Las sanciones generales, aplicadas especialmente por el gobierno de Estados Unidos contra el gobierno revolucionario de Maduro, así como la posición diplomática de aislamiento, desligitimación y rechazo de lo que podría considerarse la comunidad internacional moderna, no han logrado, al menos por ahora, el objetivo central para el que fueron planteadas: presionar los cambios políticos en Venezuela, ya sea produciendo un cambio de gobierno o un cambio fundamental en el gobierno.
Este resultado, sin embargo, no es una sorpresa a la luz de la pobre efectividad que ésta estrategia internacional de aislamiento y sanciones ha tenido en la historia política del mundo, incluido los casos emblemáticos de Cuba, Irán, Siria, Corea del Norte y Zimbabue, donde la historia de sanciones tiene décadas, como también sus gobiernos intactos.
Pero esas sanciones, planteadas con objetivos políticos, han tenido, en cambio, un impacto relevante en el desenvolvimiento de la economía interna del país y su perfil de ingresos en divisas. Por una parte, las sanciones han limitado las operaciones del gobierno venezolano, no sólo con Estados Unidos sino con una gran parte del mundo, incluyendo algunos países y mercados que le han sido (y le son) afines a la revolución chavista, quienes se han visto obligados a revisar sus relaciones comerciales, públicas y privadas, con el gobierno de Venezuela, a la luz de los riesgos de impacto de las sanciones sobre sus empresas y gobiernos.

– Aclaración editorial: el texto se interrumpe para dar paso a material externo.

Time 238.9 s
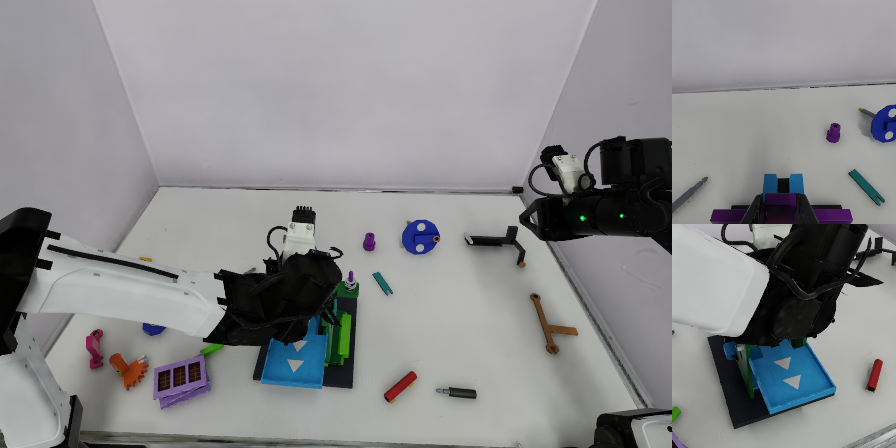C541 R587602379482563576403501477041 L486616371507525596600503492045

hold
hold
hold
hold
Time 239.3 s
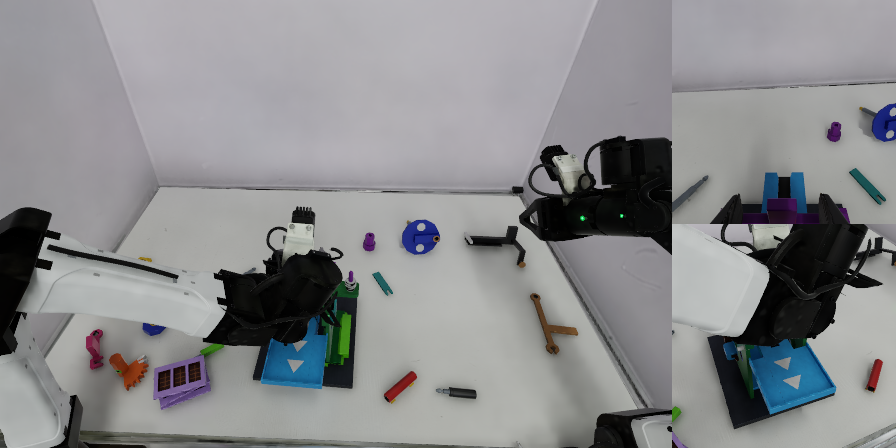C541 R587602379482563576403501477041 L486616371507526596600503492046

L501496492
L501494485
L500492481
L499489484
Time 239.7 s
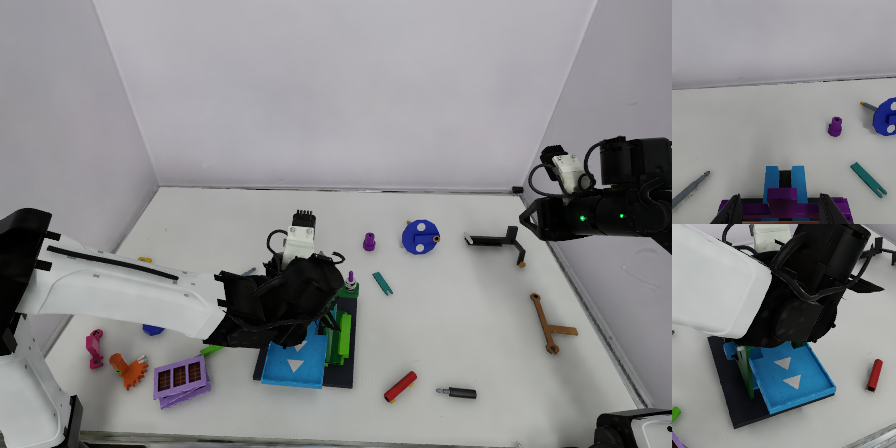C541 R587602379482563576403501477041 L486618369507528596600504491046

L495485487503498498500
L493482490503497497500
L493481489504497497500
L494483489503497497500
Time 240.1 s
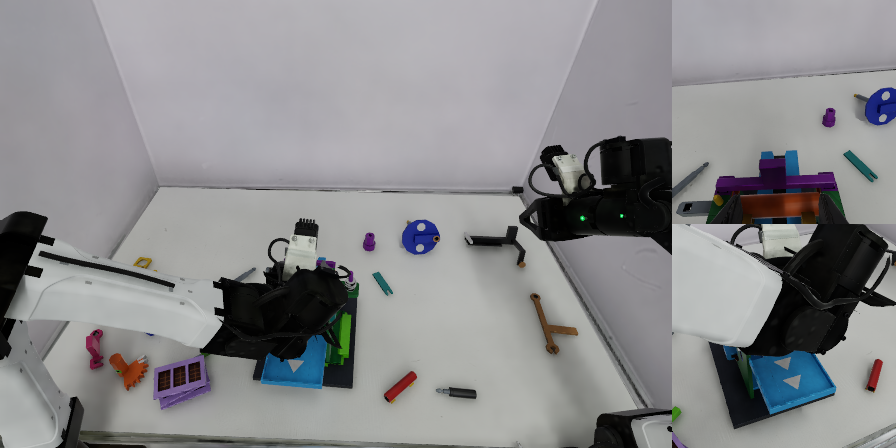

Esto sin contar con las graves dificultades que el gobierno revolucionario tiene para utilizar sus recursos sin pasar por el sistema financiero norteamericano, que está bloqueado totalmente para él.
Pero podríamos decir que los impactos económicos más relevantes de las sanciones, aunque debamos considerarlos efectos secundarios no deliberadamente buscados, ha sido la pérdida de control del gobierno sobre la economía y el sector privado, del cual ahora depende para garantizar producción y abastecimiento y la diversificación e incremento de ingresos de divisas provenientes de fuentes no tradicionales, diferentes al petróleo. Estos ingresos provienen de fuentes legales e ilegales, mayoritariamente excentas de sanciones o con capacidad para evadirlas. Nos referimos a partidas como las remesas de los emigrantes venezolanos, la repatriación de ahorros privados en el exterior para financiar su vida en el país, las exportaciones no tradicionales (que incluyen ron, cacao, cangrejos y camarones), contrabando y actividades informales en frontera, el narcotráfico y narcolavado y, con una participación cercana al 35% de los ingresos no tradicionales totales: la explotación, legal e ilegal, de oro.
Aunque la mayoría de la gente habla de las remesas y repatriaciones como el elemento central que financia el circulante de efectivo en moneda extranjera en el país hoy en día, estas partidas, aunque crecientes, son sólo un pedazo de la historia. Se estima, por ejemplo, que las operaciones de oro ya representa varios millardos de dólares, se encuentra en plena expansión y le ha servido al gobierno venezolano para obtener divisas en efectivo, dar autonomía financiera a algunos gobiernos regionales de la revolución y permite mantener algunas relaciones comerciales nuevas con países aliados.
La evolución de los ingresos no petroleros es ascendente, les permite financiar algunas burbujas de actividad interna, que muestran cierto nivel de recuperación y alimentan la masificación del uso de divisas en las transacciones comerciales, dando oxígeno a parte de la población (y de carambola, también al gobierno en poder). Podríamos concluir que, en breve, Venezuela será un país con petróleo… pero no un país petrolero.